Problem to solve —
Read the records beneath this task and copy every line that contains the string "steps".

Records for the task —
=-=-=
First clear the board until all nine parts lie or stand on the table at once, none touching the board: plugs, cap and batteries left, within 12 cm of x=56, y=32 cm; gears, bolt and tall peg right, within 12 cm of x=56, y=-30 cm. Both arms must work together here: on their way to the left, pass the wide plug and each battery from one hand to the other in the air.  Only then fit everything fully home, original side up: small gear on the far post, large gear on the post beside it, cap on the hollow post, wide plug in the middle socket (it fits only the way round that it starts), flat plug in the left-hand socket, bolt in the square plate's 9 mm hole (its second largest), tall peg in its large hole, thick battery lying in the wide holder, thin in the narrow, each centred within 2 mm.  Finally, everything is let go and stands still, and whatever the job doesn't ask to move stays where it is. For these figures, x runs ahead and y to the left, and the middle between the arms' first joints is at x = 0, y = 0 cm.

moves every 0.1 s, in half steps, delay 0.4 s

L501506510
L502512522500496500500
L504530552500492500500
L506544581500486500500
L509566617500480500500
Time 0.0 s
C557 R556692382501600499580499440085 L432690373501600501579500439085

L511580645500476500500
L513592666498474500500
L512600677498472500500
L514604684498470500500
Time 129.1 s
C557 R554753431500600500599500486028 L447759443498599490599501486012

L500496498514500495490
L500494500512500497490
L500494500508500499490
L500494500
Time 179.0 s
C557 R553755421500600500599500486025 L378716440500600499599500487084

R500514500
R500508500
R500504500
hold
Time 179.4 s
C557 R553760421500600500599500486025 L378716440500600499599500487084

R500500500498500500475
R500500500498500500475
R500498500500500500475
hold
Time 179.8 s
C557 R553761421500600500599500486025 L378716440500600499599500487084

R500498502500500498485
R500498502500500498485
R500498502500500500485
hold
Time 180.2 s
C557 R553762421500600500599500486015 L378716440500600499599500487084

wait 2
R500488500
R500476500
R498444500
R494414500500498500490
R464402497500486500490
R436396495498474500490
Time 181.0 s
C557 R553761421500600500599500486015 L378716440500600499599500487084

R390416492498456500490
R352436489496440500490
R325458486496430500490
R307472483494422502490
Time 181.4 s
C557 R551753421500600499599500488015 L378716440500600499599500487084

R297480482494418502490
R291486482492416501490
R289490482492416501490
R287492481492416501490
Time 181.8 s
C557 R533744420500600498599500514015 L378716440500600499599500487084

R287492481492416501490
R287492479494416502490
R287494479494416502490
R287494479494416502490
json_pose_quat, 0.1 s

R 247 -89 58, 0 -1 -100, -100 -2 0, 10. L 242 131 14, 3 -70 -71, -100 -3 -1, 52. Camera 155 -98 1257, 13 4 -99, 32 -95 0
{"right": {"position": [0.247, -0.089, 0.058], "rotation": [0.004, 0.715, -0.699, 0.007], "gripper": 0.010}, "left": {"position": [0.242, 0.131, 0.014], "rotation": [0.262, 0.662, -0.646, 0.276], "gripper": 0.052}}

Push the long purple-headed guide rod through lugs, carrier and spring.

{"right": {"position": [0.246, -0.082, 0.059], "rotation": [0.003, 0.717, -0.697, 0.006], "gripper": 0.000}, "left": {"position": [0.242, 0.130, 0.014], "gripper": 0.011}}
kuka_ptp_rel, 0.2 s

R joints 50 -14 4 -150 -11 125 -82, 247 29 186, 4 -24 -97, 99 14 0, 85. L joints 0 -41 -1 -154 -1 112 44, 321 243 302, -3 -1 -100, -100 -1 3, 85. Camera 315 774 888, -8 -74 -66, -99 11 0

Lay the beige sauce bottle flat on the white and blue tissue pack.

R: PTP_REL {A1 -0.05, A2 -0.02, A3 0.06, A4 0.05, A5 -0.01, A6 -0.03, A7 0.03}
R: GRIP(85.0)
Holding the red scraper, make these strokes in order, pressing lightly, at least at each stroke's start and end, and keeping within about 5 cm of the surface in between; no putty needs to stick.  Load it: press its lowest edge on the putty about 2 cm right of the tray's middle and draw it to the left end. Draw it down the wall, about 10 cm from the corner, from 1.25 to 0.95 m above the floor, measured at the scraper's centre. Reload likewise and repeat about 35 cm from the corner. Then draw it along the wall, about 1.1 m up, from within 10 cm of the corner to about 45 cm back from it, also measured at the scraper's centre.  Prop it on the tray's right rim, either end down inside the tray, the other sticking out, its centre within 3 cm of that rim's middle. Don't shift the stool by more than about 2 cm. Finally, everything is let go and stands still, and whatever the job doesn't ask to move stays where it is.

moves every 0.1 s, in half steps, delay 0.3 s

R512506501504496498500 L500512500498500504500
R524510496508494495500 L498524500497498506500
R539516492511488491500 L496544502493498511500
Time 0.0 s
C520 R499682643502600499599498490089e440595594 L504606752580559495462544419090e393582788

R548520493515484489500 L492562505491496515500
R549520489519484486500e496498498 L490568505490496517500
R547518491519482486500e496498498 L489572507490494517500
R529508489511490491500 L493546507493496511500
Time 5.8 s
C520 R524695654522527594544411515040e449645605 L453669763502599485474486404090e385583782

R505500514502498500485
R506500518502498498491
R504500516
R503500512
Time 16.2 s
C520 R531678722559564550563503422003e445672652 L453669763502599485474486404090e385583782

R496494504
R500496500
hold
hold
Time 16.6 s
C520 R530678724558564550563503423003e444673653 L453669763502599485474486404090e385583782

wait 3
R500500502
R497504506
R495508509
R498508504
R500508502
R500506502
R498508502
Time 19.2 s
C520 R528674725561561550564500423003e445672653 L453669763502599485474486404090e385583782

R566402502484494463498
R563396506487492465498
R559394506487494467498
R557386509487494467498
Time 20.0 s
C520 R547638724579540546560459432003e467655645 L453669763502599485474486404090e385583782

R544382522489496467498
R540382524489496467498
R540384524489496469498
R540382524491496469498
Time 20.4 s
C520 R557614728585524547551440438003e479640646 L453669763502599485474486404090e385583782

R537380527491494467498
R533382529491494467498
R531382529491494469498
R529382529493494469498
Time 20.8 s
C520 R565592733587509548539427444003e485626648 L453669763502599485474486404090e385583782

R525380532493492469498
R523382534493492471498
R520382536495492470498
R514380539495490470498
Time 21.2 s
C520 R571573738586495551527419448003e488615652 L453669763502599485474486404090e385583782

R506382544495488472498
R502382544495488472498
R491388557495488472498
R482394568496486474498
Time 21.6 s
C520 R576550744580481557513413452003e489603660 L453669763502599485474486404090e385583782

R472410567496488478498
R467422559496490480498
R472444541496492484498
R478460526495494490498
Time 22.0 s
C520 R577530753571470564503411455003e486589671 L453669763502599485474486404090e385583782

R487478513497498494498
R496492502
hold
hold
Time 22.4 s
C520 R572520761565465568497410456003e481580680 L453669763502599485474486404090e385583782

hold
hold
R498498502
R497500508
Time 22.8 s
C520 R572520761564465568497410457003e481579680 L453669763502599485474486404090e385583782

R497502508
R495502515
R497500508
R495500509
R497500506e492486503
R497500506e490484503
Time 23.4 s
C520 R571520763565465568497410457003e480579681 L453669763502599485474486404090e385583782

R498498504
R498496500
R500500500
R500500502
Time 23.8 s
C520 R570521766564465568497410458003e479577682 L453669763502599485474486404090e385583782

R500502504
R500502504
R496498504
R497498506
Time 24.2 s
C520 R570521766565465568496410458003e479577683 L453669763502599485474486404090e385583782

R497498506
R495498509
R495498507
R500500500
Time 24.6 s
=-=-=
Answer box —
moves every 0.1 s, in half steps, delay 0.4 s
moves every 0.1 s, in half steps, delay 0.3 s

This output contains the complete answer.